While more than 66 million people have received two doses, According to data published on Thursday by the US Centers for Disease Control and Prevention, more than one-third of Americans – or 112 million – have received at least one dose.
Officials and experts expect Americans to get vaccinated early because of the fatigue of lockdowns and many allow their guards to be more transmitted, and perhaps more lethal, to become predominant variants of the virus. In that effort, all 50 states have pledged to have vaccinations for all Americans and by April 19.
Dr. Anthony Fauci said earlier this week, “It almost seems like a race in between to get people vaccinated and to increase this. Europe is suffering a lot of damage during nothings, such as a US expert.” Worries for
Director of the Center for Infectious Diseases Research and Policy at the University of Minnesota, Drs. Michael Osterholm said this week, “I wish we had three or four months before this B.1.1.7 variable boom.”
Experts address vaccine response concerns
Although some have expressed concern over their potential adverse reactions to the vaccine, health experts are advising that the benefits outweigh the risks.
On Thursday, the Colorado Department of Public Health and the Environment (CDPHE) said it determined that the adverse reaction of 11 people receiving the Johnson & Johnson vaccine at Dick’s Sporting Goods Park vaccination site was “no cause for concern.”

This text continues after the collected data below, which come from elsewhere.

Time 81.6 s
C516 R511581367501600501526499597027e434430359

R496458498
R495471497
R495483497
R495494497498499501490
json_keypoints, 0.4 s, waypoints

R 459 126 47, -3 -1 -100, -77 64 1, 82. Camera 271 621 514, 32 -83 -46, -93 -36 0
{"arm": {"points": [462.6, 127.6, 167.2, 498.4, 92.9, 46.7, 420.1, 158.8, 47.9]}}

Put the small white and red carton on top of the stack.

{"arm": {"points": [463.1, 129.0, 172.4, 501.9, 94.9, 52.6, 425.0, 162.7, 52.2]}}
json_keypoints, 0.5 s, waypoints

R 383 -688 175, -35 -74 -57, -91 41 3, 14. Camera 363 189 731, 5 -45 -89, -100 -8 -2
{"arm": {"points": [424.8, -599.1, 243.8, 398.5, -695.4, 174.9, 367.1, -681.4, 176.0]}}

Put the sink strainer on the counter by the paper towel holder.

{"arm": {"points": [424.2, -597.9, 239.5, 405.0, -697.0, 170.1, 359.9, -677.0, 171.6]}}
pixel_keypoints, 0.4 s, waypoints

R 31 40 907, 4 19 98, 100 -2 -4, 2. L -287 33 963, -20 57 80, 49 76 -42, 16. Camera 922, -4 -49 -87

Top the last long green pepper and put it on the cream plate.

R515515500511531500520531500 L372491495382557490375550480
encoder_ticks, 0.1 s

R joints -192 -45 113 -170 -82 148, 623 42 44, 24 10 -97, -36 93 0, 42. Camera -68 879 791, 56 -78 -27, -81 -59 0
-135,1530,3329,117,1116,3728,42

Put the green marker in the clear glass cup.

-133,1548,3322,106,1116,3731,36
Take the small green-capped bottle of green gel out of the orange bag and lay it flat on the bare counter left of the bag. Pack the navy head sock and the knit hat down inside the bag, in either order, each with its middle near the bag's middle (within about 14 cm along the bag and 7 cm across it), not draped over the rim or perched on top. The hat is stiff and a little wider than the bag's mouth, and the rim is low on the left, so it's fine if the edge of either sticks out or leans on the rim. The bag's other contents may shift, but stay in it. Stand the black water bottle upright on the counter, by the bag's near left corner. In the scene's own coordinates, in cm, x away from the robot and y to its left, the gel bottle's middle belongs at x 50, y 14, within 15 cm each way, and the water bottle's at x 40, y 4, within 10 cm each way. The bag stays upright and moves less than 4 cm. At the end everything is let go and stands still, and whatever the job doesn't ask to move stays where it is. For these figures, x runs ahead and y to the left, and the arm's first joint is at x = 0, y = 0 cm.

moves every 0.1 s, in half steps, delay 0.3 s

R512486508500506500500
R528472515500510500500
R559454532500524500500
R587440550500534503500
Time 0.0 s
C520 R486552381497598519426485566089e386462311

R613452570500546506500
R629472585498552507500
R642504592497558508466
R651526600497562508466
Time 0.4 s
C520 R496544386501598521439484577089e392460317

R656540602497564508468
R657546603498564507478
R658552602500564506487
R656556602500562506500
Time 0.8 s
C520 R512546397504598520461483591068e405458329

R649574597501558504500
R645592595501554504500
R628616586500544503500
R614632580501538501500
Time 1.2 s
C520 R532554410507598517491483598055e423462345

“After reviewing each patient’s symptoms, analyzing a lot of other vaccine vaccinations and talking with the CDC to confirm our findings, we believe in saying that there is no cause for concern,” Dr. Said Eric France, CDPHE with the Chief Medical Officer.
Meanwhile, the National Institutes of Health has begun a clinical trial to determine whether people who are highly allergic or have mast cell disorders are not allowed to, according to the agency’s news, modern or Pfizer-BioNotech Kovid-19 The vaccine is likely to experience an immediate allergic reaction. Ongoing.
Mast cell disorder is caused by abnormal accumulation of a type of white blood cell, which leads to allergies.
“It is publicly understood that Modern and Pfizer-BioNTech are concerned about reports of rare, severe allergic reactions to COVID-19 vaccines,” said Fauci. “The information gathered during this test will recommend doctors to people who are highly allergic or have a mast cell disorder regarding the risks and benefits of receiving these two vaccines. However, for most people, the COVID-19 vaccination The benefits of have outweighed the risks. “
Universities aim to protect against outbreaks
Recent cases of Kovid-19 were small due to their reduced participation and vaccinations of younger people, Fauci said. Now, some universities are implementing policies to avoid further outbreaks among their students.
The University of Chicago has issued a stay order for students staying in the hall of residence for the next seven days, a letter from the dean and vice president said Thursday.
The order comes after more than 50 cases of Kovid-19 were detected among the students. It is, according to the paper, the largest group of cases experienced by the school since the beginning of the academic year.
“Many of these cases may be related to one or more parties organized by the off-campus fraternity for the past one week,” the letter said.
Meanwhile, the University of Notre Dame in Indiana as well as Syracuse University and Ithaca College in New York are joining a growing list of colleges and universities requiring the Kovid-19 vaccine for students before returning to campuses in the fall.
Several other schools made similar announcements this week. CNN has counted 14 colleges and universities nationwide that have announced they will require students to be fully vaccinated.
“After a long year, this is all we should expect to return to a normal campus experience,” said Syracuse Chancellor Kent Siaverd. “At every turn, you have demonstrated what it means to be Orange by navigating these extraordinary times with grit, grace and determination. Now, I ask that each of you take the next step by getting vaccinated.”
Correction: An earlier version of this story incorrectly stated how many Americans have received at least one dose of the Kovid-19 vaccine. It is one third of all Americans.
CNN’s Deidre McPhillips, Hannah Sarisohan, Rebekah Rees, Ashley Aahn, Holly Silverman, Elizabeth Stuart and Lauren Mascarenhas contributed to this report.